If you were to spend a day sitting in Battery Park in Manhattan watching the ocean, you would see ships in the Upper Bay rise and fall with the daily tides. But if you could compare those ships with the trend over the last few decades, there would be no doubt that the ships have been gradually rising along with the water in the bay. A significant portion of this rise can be attributed to how the climate has been changing since the industrial revolution and how that has been affecting the oceans.
100 Million People at Risk
In a study recently released in the journal Nature Geoscience [Ref 1], a group of U.S. National Oceanic and Atmospheric Administration (NOAA) scientists predicted that the continued emission of greenhouse gases (GHG) at rates equal to or greater than the present-day value will result in sea-level changes that will be particularly hazardous to the east coast of North America. With this region being populated by approximately 100 million people and comprising a significant part of the U.S. GDP, any increased risk to the eastern seaboard infrastructure and economy could have broad implications.

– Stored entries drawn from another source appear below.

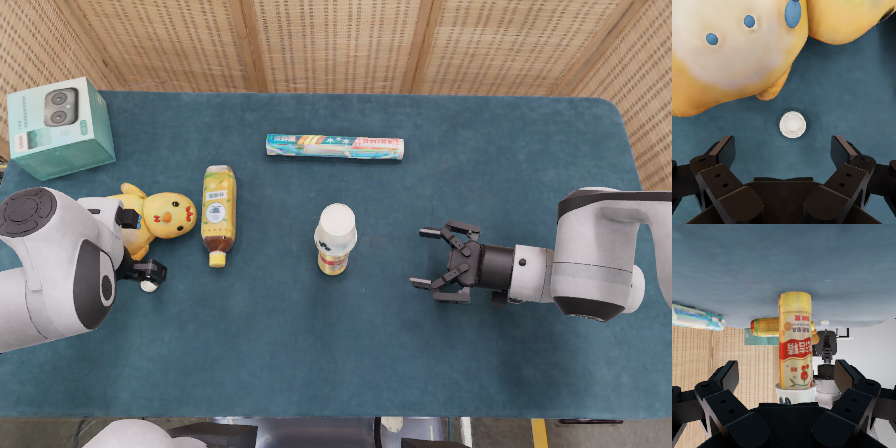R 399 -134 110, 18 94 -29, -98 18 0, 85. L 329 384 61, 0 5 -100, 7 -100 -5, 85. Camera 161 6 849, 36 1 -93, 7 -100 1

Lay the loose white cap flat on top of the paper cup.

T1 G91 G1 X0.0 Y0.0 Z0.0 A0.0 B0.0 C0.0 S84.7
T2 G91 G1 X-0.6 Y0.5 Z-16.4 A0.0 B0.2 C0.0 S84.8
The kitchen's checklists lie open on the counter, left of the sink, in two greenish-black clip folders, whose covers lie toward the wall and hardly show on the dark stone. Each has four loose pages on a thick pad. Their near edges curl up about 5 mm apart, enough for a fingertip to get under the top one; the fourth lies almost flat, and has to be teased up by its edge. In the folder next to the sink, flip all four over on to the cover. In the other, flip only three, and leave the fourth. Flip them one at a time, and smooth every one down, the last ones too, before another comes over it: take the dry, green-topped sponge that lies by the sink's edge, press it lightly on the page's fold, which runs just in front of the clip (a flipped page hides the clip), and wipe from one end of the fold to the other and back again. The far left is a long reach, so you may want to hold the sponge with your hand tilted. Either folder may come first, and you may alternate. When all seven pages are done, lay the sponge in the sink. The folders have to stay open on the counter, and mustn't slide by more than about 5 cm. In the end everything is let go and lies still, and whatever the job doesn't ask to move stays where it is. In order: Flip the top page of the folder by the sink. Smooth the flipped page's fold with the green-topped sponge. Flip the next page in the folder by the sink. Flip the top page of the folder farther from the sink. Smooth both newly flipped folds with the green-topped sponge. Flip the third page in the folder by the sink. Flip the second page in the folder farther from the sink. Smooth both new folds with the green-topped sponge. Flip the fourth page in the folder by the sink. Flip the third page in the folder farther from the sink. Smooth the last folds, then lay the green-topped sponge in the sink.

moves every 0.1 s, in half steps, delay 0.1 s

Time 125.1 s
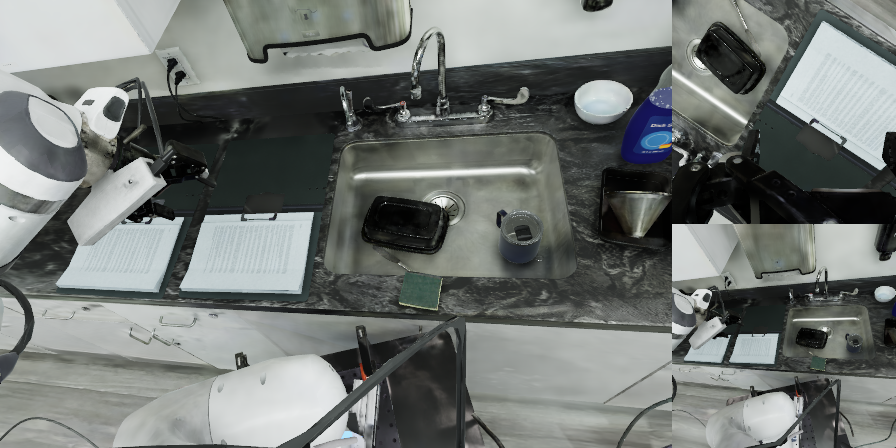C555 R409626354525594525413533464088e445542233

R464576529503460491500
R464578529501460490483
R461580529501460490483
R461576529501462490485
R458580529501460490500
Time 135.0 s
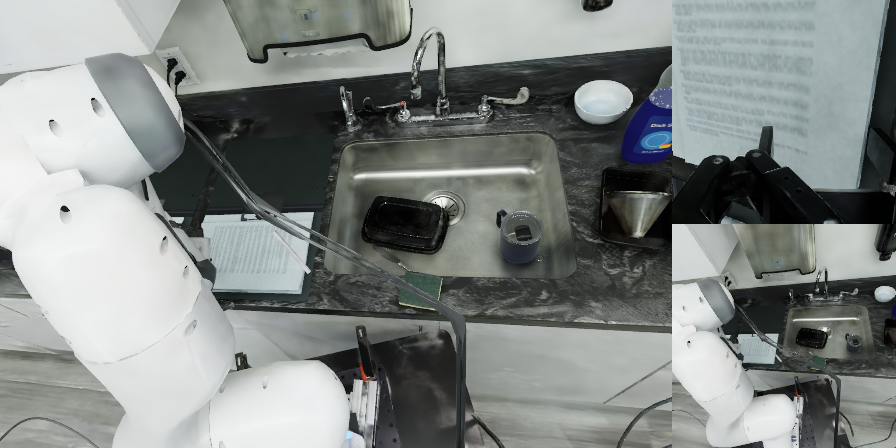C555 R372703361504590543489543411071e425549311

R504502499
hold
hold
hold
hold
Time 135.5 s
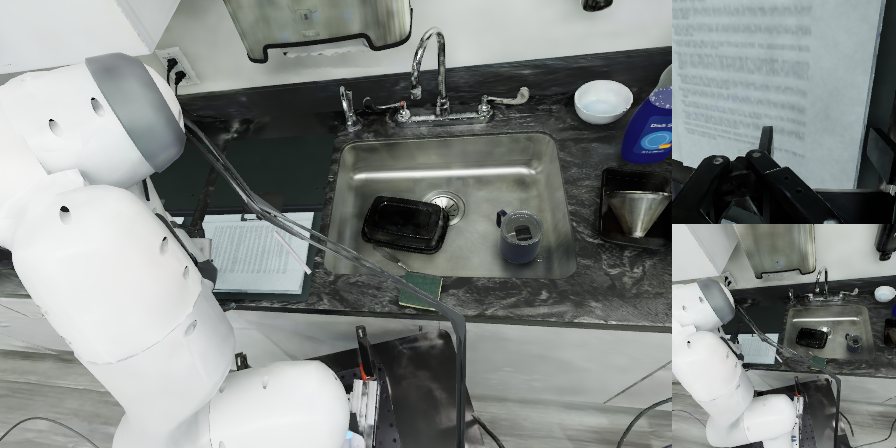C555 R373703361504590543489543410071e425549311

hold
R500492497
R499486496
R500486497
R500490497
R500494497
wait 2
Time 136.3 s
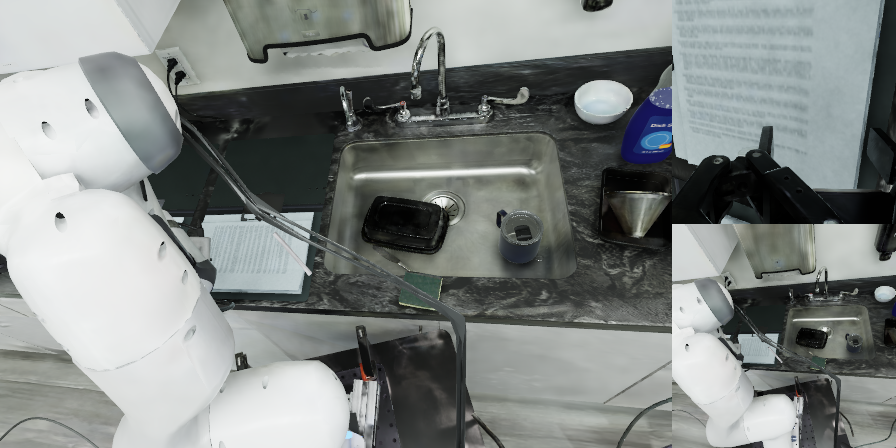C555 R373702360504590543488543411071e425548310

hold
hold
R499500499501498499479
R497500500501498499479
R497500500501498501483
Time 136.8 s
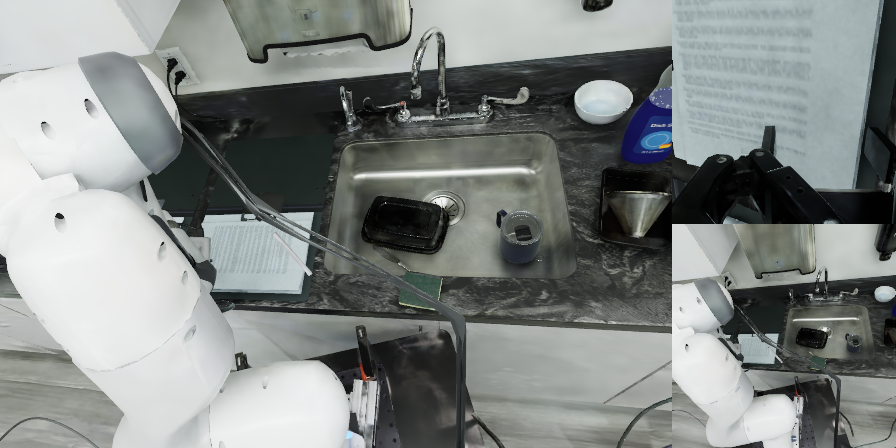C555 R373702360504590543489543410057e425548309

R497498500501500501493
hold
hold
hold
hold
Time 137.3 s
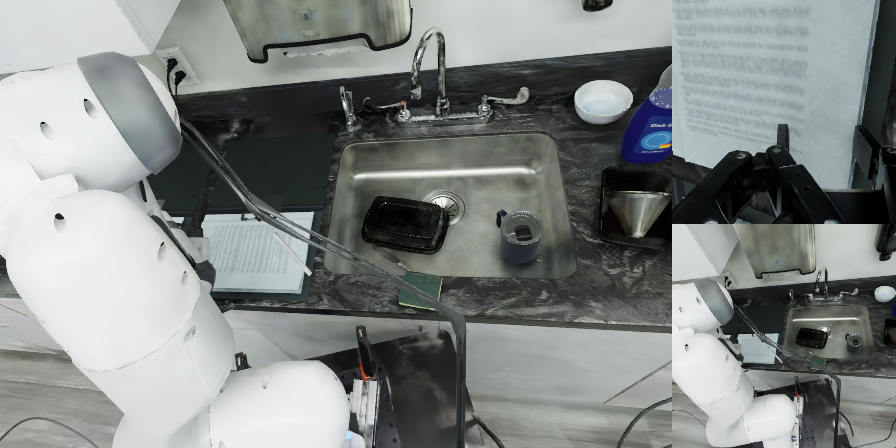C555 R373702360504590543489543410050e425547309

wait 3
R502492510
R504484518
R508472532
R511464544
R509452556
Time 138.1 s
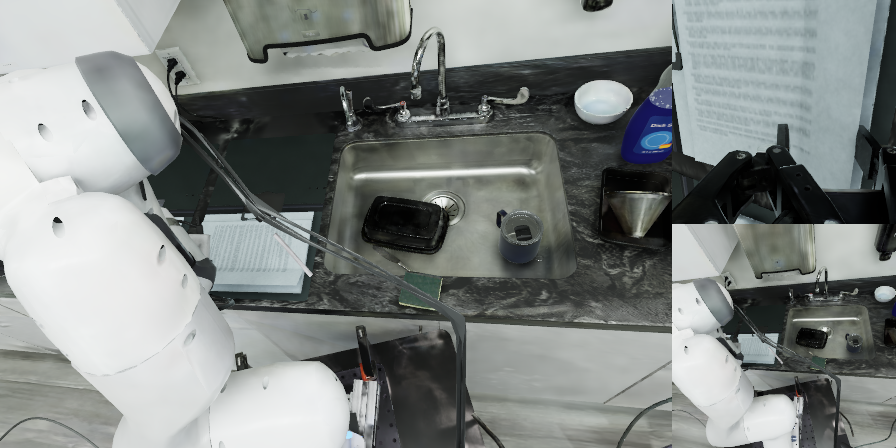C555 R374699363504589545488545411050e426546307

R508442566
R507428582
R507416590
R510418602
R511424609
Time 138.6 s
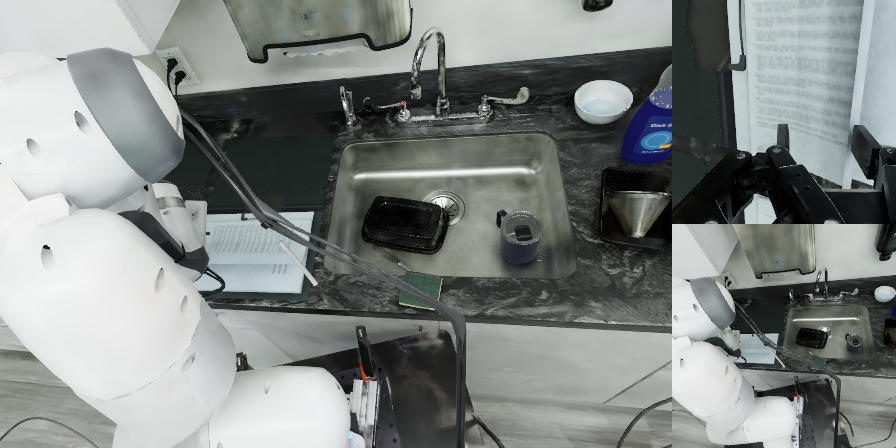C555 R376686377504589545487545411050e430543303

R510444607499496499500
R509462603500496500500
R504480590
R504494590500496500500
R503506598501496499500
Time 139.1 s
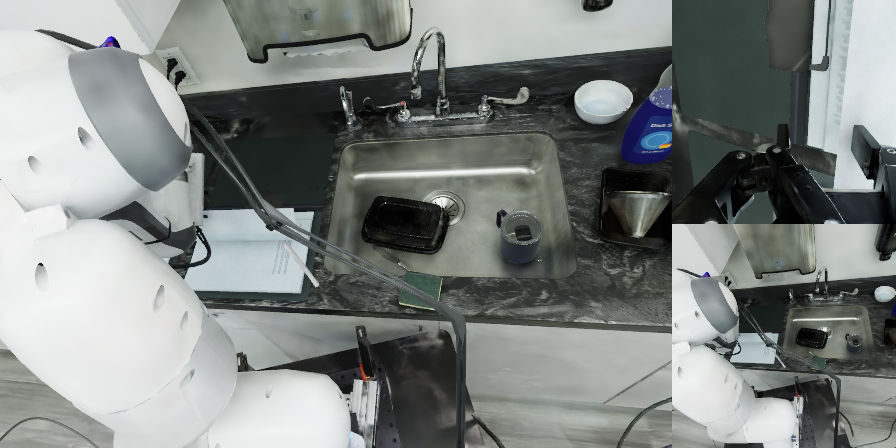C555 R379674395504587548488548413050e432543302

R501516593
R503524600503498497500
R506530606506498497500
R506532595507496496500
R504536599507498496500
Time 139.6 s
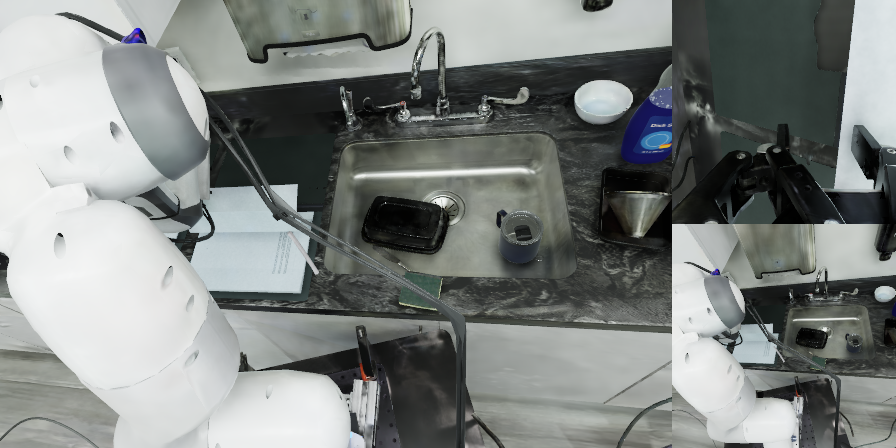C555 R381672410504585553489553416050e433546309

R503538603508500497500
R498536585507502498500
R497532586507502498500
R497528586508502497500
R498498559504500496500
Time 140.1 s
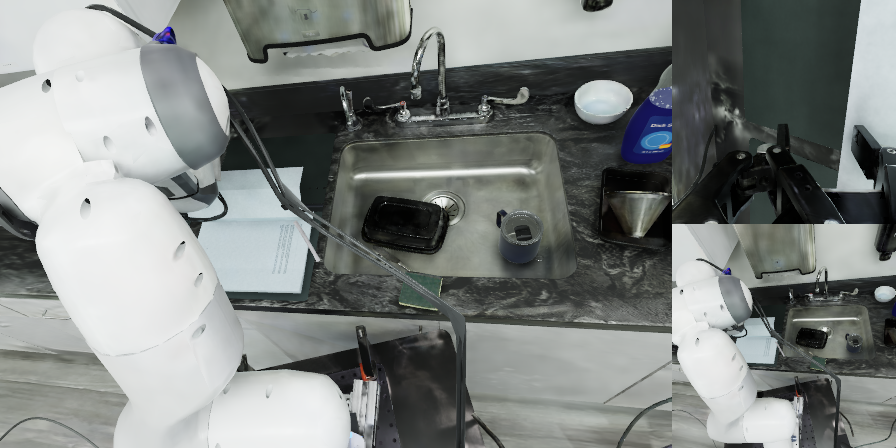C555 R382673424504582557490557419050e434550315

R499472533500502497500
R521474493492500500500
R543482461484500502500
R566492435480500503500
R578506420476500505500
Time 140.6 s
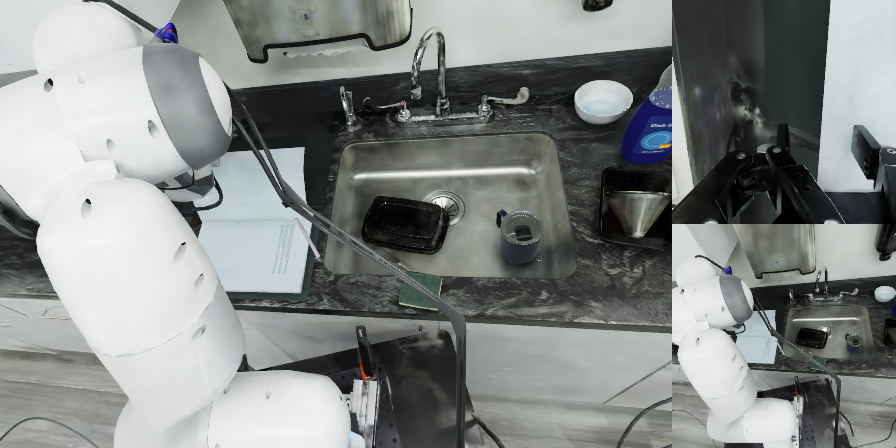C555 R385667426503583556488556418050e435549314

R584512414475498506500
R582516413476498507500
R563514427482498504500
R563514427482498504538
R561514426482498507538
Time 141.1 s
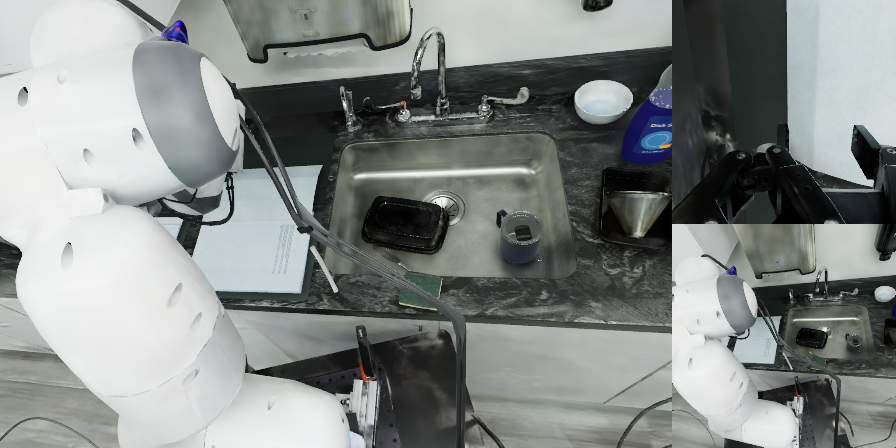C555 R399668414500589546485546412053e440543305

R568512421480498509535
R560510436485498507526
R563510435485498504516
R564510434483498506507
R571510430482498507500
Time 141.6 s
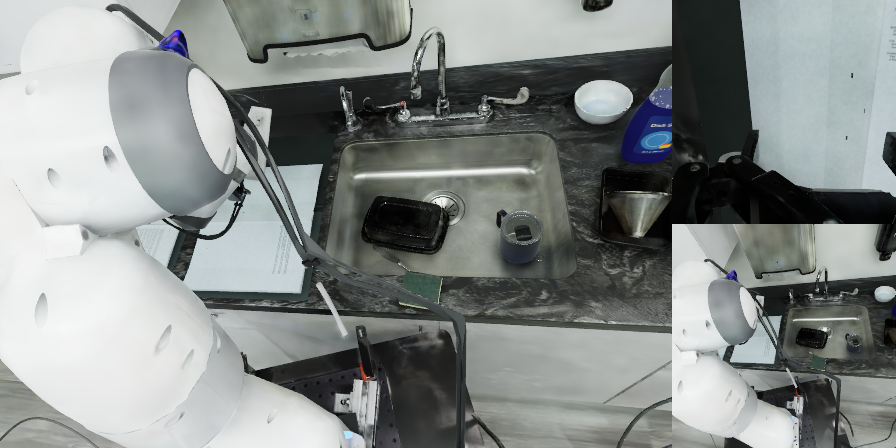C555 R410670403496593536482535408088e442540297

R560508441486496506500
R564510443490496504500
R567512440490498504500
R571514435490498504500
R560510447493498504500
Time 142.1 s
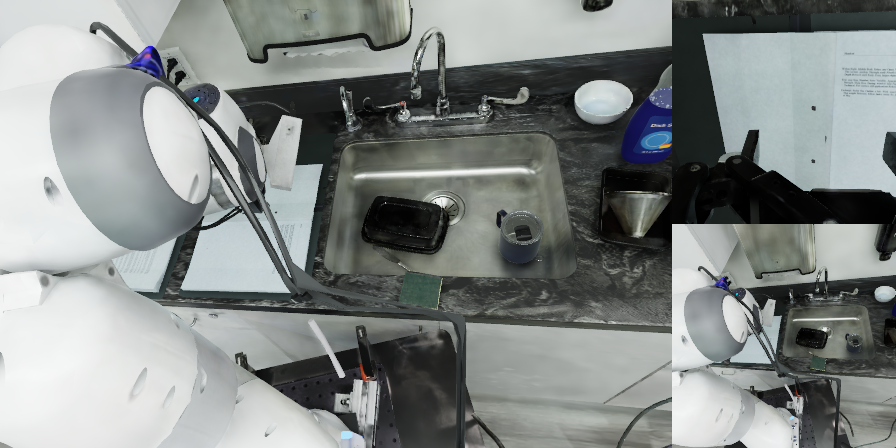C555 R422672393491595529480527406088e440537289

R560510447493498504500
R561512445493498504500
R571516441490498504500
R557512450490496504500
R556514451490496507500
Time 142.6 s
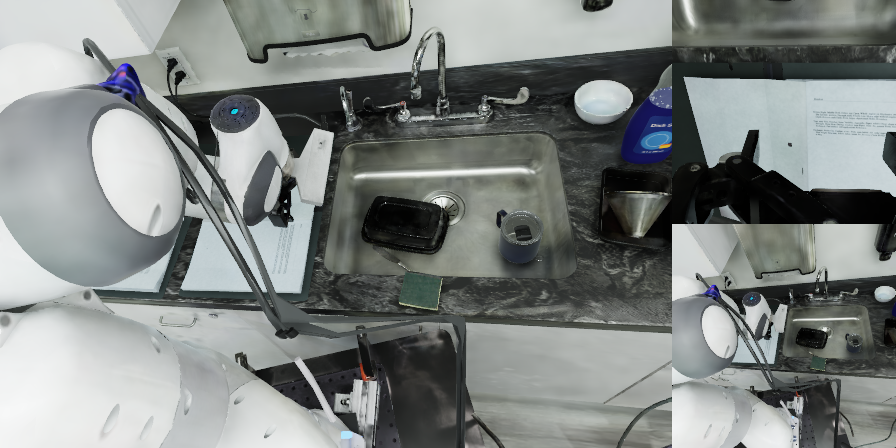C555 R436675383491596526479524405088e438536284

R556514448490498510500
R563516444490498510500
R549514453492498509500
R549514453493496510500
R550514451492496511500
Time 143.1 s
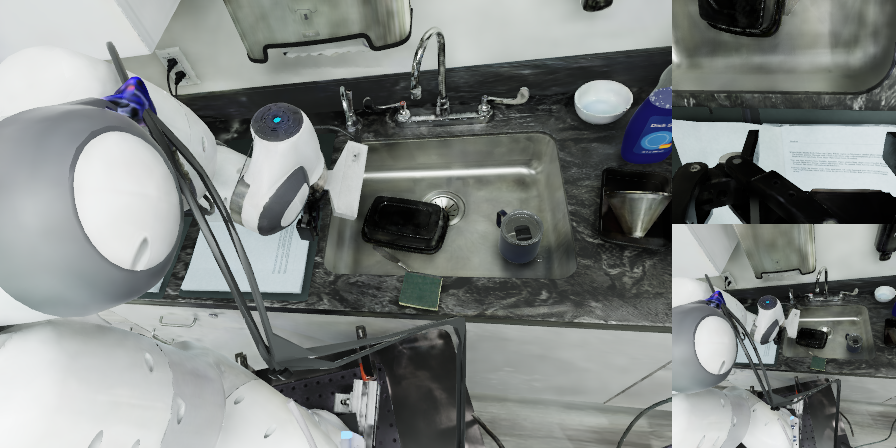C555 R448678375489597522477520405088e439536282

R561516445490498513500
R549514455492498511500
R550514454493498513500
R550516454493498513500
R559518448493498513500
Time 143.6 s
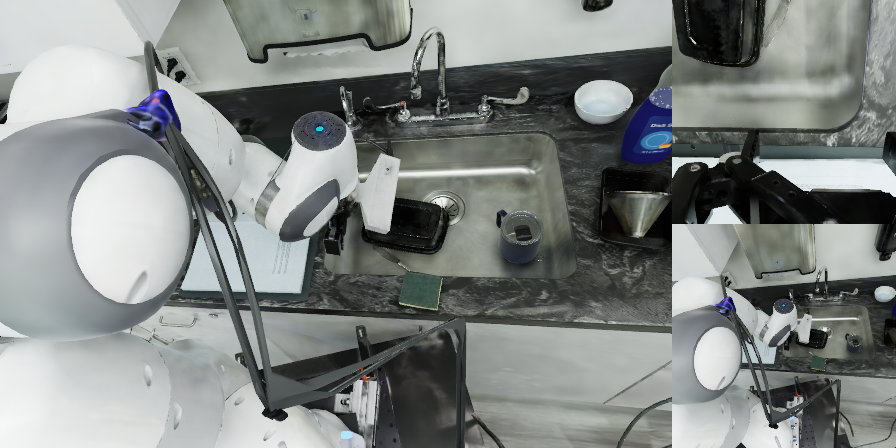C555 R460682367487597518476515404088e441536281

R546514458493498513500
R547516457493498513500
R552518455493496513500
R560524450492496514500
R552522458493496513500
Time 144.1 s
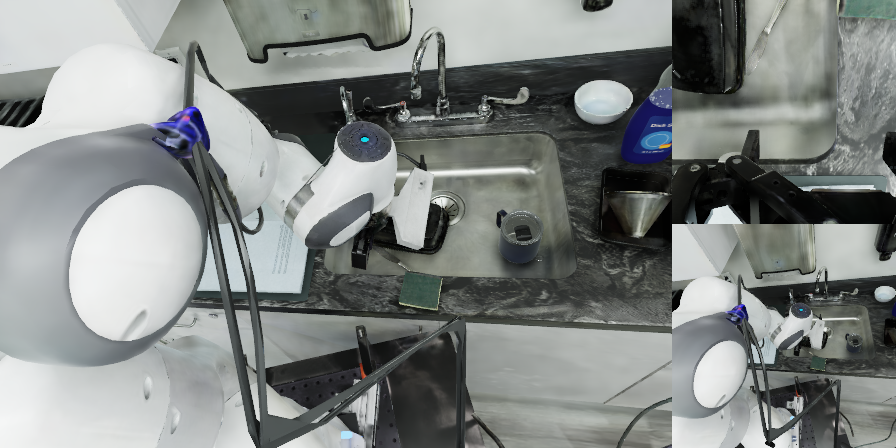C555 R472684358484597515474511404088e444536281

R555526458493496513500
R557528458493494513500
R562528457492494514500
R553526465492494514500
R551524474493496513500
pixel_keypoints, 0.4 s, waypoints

We’re Already Above the Threshold
Using global climate models to compare the impact of various emission rates on the Atlantic and Pacific oceans, the study found that GHG emission rates of at least 5 GtC/yr (gigatonnes of carbon per year) results in a greater warming of the oceans that subsequently weakens a key ocean current that transfers heat from the equator to the North Atlantic. For perspective, the average global CO2 emissions rate from 2002 to 2011 due to fossil-fuel combustion and cement production was roughly 8 GtC/yr [Ref 1].
Thermal Expansion IS NOT Uniform
The weakened oceanic circulation slows the rate of heat movement within and out of the Atlantic Ocean, resulting in the warming of the interior of the ocean. Since water expands when heated, the warmer ocean leads to higher rates of sea level rise: a process known as thermal expansion. For several reasons, including the location of currents and geographical variations in water density within the oceans, the changes in sea level due to thermal expansion are not uniform across the ocean. This new study predicts that this process will result in the eastern coast of North America, from the Davis Strait between Greenland and Baffin Island down through the mid-Atlantic, experiencing some of the highest rates of sea level rise anywhere in the world by the end of the 21st century.
How Does Gravity Effect Sea Level?
Critically, the study’s east coast vulnerability conclusions may be conservative. A major effect that was not included in the NOAA study, which focused on the effects of thermal expansion within the oceans, is the melting of the Greenland and Antarctic ice sheets. Melting of these large ice sheets produces a very unique, and counterintuitive, pattern of sea level change [Ref 2]. When an ice sheet melts, the ice that is removed from land and water is added to the ocean. The reduced mass of the remaining ice results in a lower gravitational attraction between the ice and the water surrounding it.
Region Variations
With a weaker pull on the adjacent ocean, sea levels will actually be lower than the global average (and even fall) near the melting ice sheet. Additionally, the surface of the Earth in the vicinity of the melting region responds to the decreased weight of the ice by popping up, similar to how a ship rebounds when it is unloaded. Since sea level is defined as the depth from the ocean surface to the ocean floor, a higher sea floor near the ice sheets represents a sea level fall. Conversely, in regions far away from the melting ice sheets, the rate of sea level rise will be higher than the global average as the water is displaced. This could have dire consequences for the east coast of North America. As an example, melting of the West Antarctic Ice Sheet, an ice sheet for which the stability is unclear but which contains the equivalent of 5 m of global sea level rise, can lead to sea level changes along the east coast that are 25% greater than the global average [Ref 2].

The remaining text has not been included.